Ah, is there even any point in me telling you about another new character Harry Palin? Harry is the boss of the forensic team and the one true ally that Russell Dixon (ex detective and Joe’s close friend, co-sleuth, and landlord) has in the force after being forced out by his arch nemesis, and all round homophobic and mega bigoted arse biscuit, Detective Simon Skinner. Ooooh, I really hate Simon Skinner. What an utter crusty bum cheek. If I had half a mind to spare I certainly give him half of it to tell him, er, to say what a, um… if I had half a mind to say he has a mind to tell me what a… no… wait… If my mind was half the mind his was then I would take half and give it back… oh sod it, you get the idea. Only you don’t because I’m talking to myself here, aren’t I? Yes, yes I am. But Harry is a friend to Russell when he needs it and I hope we see him again in the future.

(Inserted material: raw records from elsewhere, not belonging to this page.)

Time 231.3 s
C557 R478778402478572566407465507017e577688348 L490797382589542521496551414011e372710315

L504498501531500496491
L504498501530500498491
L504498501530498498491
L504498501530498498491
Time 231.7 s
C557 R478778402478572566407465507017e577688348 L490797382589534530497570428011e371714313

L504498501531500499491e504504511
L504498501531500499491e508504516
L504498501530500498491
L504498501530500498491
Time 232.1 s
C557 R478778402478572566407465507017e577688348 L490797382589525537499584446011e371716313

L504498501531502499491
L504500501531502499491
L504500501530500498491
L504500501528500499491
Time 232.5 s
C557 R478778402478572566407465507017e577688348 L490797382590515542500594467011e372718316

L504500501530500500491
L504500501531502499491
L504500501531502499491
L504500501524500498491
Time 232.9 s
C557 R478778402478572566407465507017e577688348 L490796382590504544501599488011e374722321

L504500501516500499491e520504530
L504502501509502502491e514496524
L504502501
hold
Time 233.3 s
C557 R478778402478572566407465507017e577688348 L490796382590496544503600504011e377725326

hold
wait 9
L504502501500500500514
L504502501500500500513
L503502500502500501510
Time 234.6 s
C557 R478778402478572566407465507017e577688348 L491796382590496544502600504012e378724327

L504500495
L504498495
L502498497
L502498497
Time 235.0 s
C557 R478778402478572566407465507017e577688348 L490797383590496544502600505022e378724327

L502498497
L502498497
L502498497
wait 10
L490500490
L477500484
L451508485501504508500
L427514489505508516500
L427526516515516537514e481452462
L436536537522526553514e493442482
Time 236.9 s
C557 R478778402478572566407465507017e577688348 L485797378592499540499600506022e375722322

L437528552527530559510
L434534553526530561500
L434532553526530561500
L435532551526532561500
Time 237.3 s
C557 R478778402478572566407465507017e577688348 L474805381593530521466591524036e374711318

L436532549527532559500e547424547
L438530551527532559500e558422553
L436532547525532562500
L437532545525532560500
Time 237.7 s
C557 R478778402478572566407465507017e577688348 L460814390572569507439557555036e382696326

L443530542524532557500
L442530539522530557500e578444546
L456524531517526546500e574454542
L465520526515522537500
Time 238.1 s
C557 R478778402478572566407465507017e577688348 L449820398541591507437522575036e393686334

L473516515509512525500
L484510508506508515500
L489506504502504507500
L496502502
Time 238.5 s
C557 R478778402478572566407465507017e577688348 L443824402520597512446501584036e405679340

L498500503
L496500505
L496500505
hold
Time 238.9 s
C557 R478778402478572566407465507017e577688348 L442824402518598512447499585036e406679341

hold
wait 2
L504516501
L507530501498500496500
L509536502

I kind of see the weaselly Detective Skinner as this guy from the Mad Magazine Spy vs Spy strips. He’s just as conniving and untrustworthy. Bah





Careless Whisper also introduces us to Lydia, “[…] a short, wiry red-haired Irish woman, with an infectious grin and a compelling turn of phrase.”, a nurse in the hospital where [spoiler] ends up after a nasty run in with the oh-so-understanding police. She is a force to be reckoned with and proves herself invaluable when the need arises. She is another character I would love to see pop up again.

And, possibly most importantly of all for one certain character, there’s Freddie Gillespie, but, even though no one is reading this, I’m leaving him a mystery for you to discover.

You see, if you were still reading this that is, even in its scant page count, Careless Whisper manages to introduce us to millions more new characters alongside our returning regulars – Joe, Russell, Red Lion landlord Ron, Patty Cakes aka Paul and the aforementioned Simon *spit* Skinner *spits again* – in such a way as to make you feel you already know who they are. That Toby S Hunter, he’s good, I’ll give him that.

Okay, so I’ve not told you about some of the new and returning characters, so what else can I not tell you about?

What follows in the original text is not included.